Glucocorticoids as a double-edge sword in the inflamed intestine
Chronic intestinal inflammation, in the form of the conditions ulcerative colitis and Crohn’s disease, is relatively common. Glucocorticoids (GCs) are the therapy of choice for the treatment acute flares of these diseases, but they have significant limitations, with many patients not responding to therapy, responding only temporarily or becoming dependent on GCs for disease control. In addition, GCs are characterized by severe side and they are not useful to prolong remission. In animal models of intestinal inflammation GCs display the expected antiinflammatory effects but this is associated with worsening in the animal general condition and even increased mortality.
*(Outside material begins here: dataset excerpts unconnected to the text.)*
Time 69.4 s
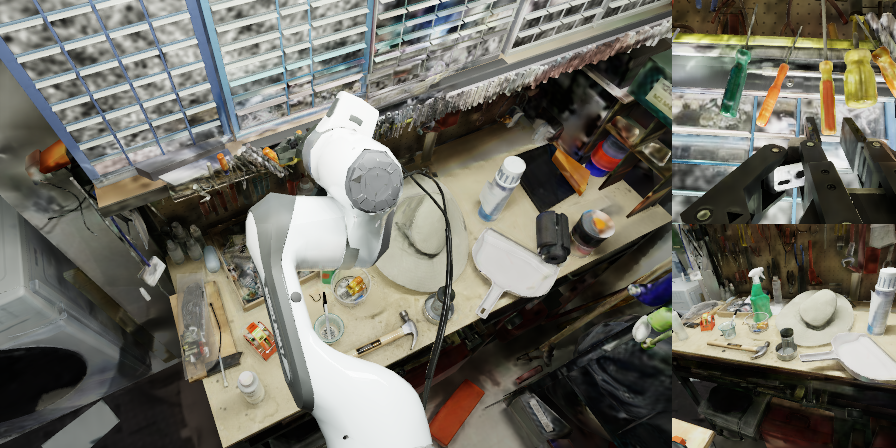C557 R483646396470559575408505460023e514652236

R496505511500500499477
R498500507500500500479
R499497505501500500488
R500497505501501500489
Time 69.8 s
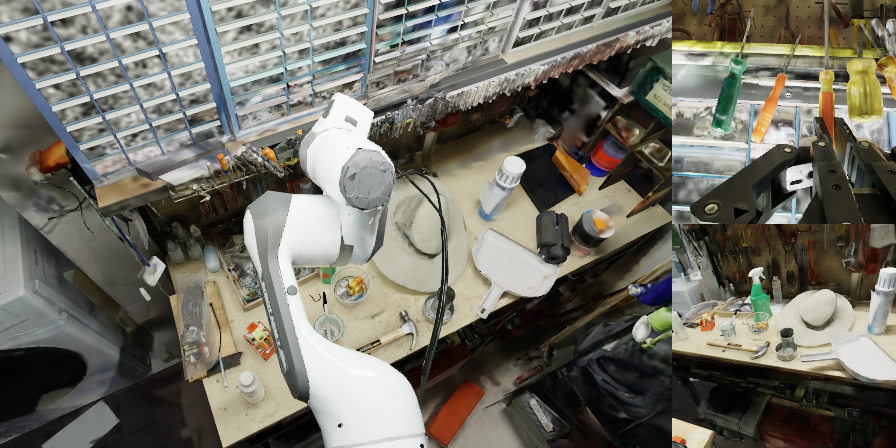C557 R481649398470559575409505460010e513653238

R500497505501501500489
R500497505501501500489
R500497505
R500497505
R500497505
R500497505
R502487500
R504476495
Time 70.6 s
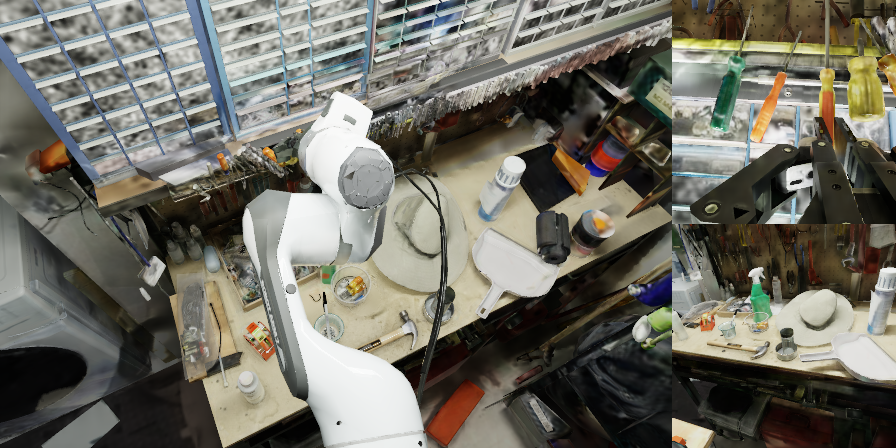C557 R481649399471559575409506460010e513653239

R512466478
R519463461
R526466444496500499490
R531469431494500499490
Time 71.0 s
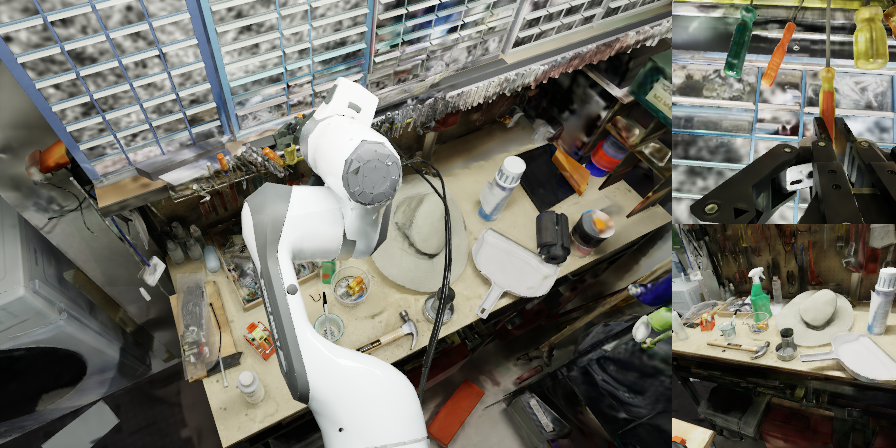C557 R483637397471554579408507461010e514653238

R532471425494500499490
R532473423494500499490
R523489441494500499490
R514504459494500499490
The dextran sodium (DSS) model of colitis was induced in regular and microbiota depleted C57BL/6 mice, which were treated with budesonide or vehicle (control group). Budesonide (1-60 µg/day) exerted substantial colonic antiinflammatory effects but at the same time, it also aggravated body weight loss, increased rectal bleeding, and induced general deterioration of animal status, bacterial translocation (transfer from the colonic lumen to blood) and endotoxemia. Importantly, the protective and harmful effects were both attained at doses corresponding to clinically used doses, after adjustment for body size.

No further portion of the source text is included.